When tragedies happen, people always say “nothing can prepare you for this”.  I don’t think they mean the actual tragic occurance however.  After all, there are fire drills, and earthquake drills, and books and courses on emergency preparedness.  So really, there doesn’t seem to be a lack of trying to prepare for every possible horror anyway.  I’m fairly certain I’ve even heard about books that will prepare you to handle a zombie attack.  So, can we honestly say, in the face of some traumatic event that “nothing” can prepare us for it?  No.  But I think I’ve figured out what people are truly saying in that phrase.  It’s not that we aren’t prepared, practically speaking.  It’s that we aren’t prepared emotionally.  Of course, dealing with the reality of a trauma, even one that you may have practiced for a dozen times, like say, a fire, is bound to be far far worse than any amount of planning  could have anticipated.  So while you may manage to escape the fire because you spent years rehearsing your exit route, you couldn’t possibly practice an exit from the emotional aftermath.
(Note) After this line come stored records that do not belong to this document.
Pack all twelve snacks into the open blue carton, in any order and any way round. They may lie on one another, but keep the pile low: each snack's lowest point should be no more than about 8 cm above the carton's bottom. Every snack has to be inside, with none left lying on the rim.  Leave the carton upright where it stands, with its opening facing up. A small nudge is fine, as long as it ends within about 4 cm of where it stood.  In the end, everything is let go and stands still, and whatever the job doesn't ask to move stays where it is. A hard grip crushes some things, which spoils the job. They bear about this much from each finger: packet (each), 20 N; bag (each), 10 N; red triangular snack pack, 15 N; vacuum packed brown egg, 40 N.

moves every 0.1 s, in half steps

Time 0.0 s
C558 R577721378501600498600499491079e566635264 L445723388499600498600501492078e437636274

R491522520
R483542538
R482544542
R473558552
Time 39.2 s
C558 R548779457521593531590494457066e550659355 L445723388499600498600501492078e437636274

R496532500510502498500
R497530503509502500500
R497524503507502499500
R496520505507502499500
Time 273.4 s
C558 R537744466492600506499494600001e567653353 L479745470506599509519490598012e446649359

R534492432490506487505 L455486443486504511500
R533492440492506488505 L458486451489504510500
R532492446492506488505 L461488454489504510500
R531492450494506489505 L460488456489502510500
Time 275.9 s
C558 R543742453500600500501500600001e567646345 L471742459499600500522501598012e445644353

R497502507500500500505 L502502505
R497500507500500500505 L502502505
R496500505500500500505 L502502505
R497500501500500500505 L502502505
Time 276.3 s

What about the smaller, quieter, more personal traumas though?  These you can’t  rehearse ahead of time, because you can’t even conceive of their possibility.  Loss.  Lonliness.  Depression.  No one anticipates these things occuring.  These are the fires and destruction that occur within.  Sure, there are books that can help you deal with it after the fact.  And at a certain point you may even see these things coming, so you might try to head them off somehow.  But when they hit you, it’s always far worse than you can imagine. 

My marriage is in trouble.  I could go buy every book in the self-help section, but my emotions have already overwhelmed me.  I feel hopelessly lost.  The person I wish to lean on most is turning a deaf ear.  I could scream (and I have) but that only gives me a sore throat.  There is neither death nor destruction around me.  Buildings have not crumbled.  Smoke is not rising (only figuratively).  I certainly cannot compare my pain to that of anyone experiencing the heart-wrenching tragedies of shared loss, like those poor souls in Japan.    I pray I never have to know what that sort of pain feels like.   Nevertheless, I’m suffering.  My marriage is my life’s anchor.  I won’t insert some lame Titanic methaphor here, but forgive me when I say, I have been watching a sinking ship for several months  now and I’m terrified. 

Nothing could have prepared me for this.